Between pith and bark
For the man in my life, whose favorite wood is jarrah.
Between pith and bark lies wood. It is the hard, fibrous substance that conducts water and holds the storage tissues of the branches, stems, and roots of trees. Wood has two parts: sapwood -- the outer part that’s next to the bark and is the living and physiologically active wood, pale in color -- and heartwood, the dark inner core. The heartwood performs the function of support for the tree and is drier than the sapwood. As the tree grows older, the heartwood widens and widens until the tree becomes mostly heartwood inside.
Wood has always been underrated, but it is, in fact, at the heart of every human structure. It is stronger than many metals, and its integrity is inviolate, even as it is reshaped, molded, subjected to heat and cold, and cast under the shadow of man’s visions.

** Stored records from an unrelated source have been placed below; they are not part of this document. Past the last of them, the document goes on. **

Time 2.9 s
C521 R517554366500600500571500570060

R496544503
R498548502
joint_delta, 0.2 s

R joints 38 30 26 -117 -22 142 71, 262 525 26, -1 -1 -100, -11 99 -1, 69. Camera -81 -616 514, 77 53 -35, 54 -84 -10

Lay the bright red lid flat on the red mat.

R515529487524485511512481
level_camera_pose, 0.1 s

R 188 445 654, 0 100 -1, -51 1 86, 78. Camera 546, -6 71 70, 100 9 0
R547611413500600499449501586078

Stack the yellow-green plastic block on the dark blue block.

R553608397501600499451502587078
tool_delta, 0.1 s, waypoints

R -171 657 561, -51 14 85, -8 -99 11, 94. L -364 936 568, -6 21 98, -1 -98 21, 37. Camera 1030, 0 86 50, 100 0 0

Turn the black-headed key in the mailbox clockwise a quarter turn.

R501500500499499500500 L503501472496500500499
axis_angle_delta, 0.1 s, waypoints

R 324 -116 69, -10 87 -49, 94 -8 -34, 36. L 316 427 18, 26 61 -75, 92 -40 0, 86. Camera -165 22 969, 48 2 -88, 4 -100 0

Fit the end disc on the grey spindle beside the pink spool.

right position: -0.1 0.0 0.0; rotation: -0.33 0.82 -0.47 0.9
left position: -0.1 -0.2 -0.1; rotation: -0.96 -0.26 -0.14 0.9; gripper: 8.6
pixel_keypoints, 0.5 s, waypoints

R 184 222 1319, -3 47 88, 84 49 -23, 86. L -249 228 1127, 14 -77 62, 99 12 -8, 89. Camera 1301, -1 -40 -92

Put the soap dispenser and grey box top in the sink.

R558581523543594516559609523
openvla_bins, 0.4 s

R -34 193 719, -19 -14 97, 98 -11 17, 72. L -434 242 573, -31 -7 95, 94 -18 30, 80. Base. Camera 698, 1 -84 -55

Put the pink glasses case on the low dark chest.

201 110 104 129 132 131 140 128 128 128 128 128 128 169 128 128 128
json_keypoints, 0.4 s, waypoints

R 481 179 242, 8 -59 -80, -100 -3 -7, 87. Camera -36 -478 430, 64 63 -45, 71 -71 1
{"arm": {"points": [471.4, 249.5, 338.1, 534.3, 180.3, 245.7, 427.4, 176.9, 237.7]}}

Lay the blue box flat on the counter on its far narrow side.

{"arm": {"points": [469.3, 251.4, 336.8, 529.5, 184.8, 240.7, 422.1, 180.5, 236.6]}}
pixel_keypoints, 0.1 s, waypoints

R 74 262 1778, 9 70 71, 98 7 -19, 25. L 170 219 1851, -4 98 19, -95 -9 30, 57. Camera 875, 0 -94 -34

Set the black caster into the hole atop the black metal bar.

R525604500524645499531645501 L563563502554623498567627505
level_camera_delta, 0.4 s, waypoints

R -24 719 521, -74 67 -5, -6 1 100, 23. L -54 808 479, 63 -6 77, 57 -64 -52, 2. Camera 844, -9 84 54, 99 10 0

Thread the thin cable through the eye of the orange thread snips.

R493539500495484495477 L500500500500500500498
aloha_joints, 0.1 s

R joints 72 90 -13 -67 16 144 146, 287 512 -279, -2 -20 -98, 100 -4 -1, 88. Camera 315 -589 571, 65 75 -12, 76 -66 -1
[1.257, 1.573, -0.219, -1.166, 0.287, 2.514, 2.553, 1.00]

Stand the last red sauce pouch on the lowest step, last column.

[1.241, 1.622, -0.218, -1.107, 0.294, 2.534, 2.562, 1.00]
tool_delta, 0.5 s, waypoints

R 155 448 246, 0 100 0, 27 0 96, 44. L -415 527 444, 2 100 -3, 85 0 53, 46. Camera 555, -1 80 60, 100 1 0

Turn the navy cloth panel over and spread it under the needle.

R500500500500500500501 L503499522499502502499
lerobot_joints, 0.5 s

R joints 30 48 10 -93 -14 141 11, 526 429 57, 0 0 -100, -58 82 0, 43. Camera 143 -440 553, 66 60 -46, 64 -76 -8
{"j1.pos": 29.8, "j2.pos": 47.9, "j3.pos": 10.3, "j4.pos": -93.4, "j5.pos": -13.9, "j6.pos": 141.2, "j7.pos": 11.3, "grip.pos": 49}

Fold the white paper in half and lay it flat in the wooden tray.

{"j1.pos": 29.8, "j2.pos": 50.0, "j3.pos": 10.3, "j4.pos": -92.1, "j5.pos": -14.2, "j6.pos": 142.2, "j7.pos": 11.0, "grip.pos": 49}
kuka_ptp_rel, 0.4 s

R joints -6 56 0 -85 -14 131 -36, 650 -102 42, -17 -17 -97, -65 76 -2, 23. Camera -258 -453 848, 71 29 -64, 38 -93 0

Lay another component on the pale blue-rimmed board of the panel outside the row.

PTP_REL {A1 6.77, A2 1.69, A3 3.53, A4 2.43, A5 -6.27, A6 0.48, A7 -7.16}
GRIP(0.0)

Wood is worked easily with tools, including fire, and lends itself well to fabrication without losing its qualities and identity. It can be cut, carved, engraved, bleached, polished, coated, filled, drilled, turned, dowelled, jointed, planed. It can either resist compression or allow itself to be compressed, resist bending or allow itself to be bent. It can be impregnated with chemicals, or it can be cut into veneers; it can be whole timber, or it can be ground into powder. It can even become fire, become smoke. But it will always be wood. Imagine, live fibers silently enduring the elements and bearing the weight and pain of changes. First an infinitesimal, molecular groaning, adjusting, accepting, obeying, believing, in larger and larger heaves and circles, until finally, the wood is not what it once was, is beyond what it once was, but still undeniably, irrevocably wood.
Working with wood has been part of human activity since the dawn of time. Wood has fed, clothed, sheltered, and warmed civilization. It has been to war as ships and as fuel for propeller engines. During peactime, wood-hewn ships have transported millions of tons of human productivity, including wood itself. It has provided the foundation for cities and has linked islands together. It has even threaded time together, has held time in monumental esteem that the oldest existing proof of man’s struggles and passions are those that are made of wood, testimonies to an eternity of pain and triumph.
It is amazing how something so solid can be as malleable, almost liquid in its benefits. No other material has satisfied as many human needs and whims; no other material is as organic, as ancient and as alive. For this reason wood has been woven into human life so seamlessly and so inevitably, rendering it omnipresent yet almost invisible, hidden behind the bark of practice, like love that is the heartwood of human sensibility. Like my love that has grown dark and strong and inviolate, heartwood that has grown large and wide, spanning continents, beyond all groaning, beyond all pain.